Why do we nurture children and animals and show babies unconditional love? We know how steam from our core wafts to the surface to become subconscious and conscious reasons for where we direct our affection. But what is the core?
Wait. Actually, what did I just say?
Let’s go….
We appear to be individuated beings, yet beneath that surface, we also appear to be interconnected, nested beings—organisms with intrinsic ties to one another, environment, all of life, basically. This is existence. One existence. We are parts within a whole that is part of a greater whole, on and on, and all of this is wholeness, which is oneness.
If the core of us is oneness and that presents itself as interconnecting and nesting alivenesses through and through—meaning, at least, physically and psychologically—then does that connection end with adulthood, or are these binding ties unbreakable? They’re unbreakable, right?

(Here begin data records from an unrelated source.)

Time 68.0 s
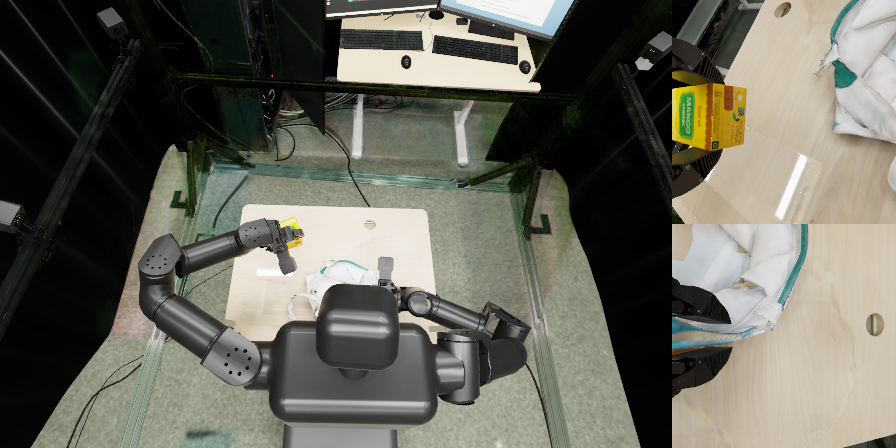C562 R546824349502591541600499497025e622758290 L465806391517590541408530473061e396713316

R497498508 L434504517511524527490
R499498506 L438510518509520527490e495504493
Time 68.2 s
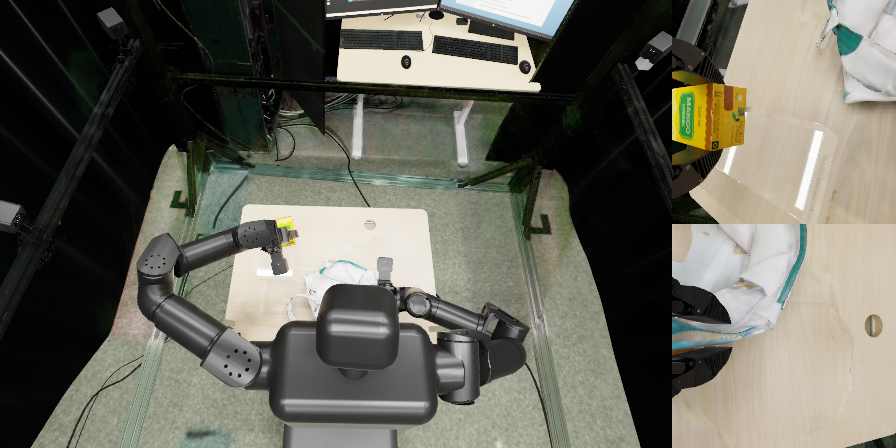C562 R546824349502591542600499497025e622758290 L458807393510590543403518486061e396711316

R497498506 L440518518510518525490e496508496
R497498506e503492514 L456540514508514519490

So why do we, in so many of our societies, behave as if we grow out of our intrinsic togetherness? Why do we pretend to evolve into separate entities when, in fact, we are dependent on one another in every way?

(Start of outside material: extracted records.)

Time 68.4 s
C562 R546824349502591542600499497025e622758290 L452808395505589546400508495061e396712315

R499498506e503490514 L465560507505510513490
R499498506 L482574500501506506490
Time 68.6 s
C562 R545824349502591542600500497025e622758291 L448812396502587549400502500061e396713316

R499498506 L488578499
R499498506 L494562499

By saying one another we are not talking exclusively about humans. Every single “thing” in existence is not a static, separate thing, and these not-things cannot live lonely lives in complete isolation. We’re one consciousness expressing as innumerable aspects. Aspects of one. That core one is not lonely and isolated, “it” is a self-fulfilling aloneness. “It” is completeness. In “its” verb form, oneness is completing, which is why we have perceptions of time, movement, and direction.

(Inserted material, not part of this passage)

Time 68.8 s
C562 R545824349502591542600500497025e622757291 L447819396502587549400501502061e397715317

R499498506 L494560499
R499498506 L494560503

No one grows out of our interweaving lives within life, but we can grow our denial of it. We can nurture our wrong turn until it grows a wondrous society perpetually at war within itself and therefore perpetually lashing out at other societies. We can wonder why we do this to ourselves. We can try to solve it, which means we will never solve it. We can do all of this, all in our little bubble, amazed at our inventions and our discoveries and in love with the exclusivity of that word “our.” But not forever. Not when the bubble is time. Not when the foaming ocean is also us. And the steam. And the heat.
Not when the singular core is we.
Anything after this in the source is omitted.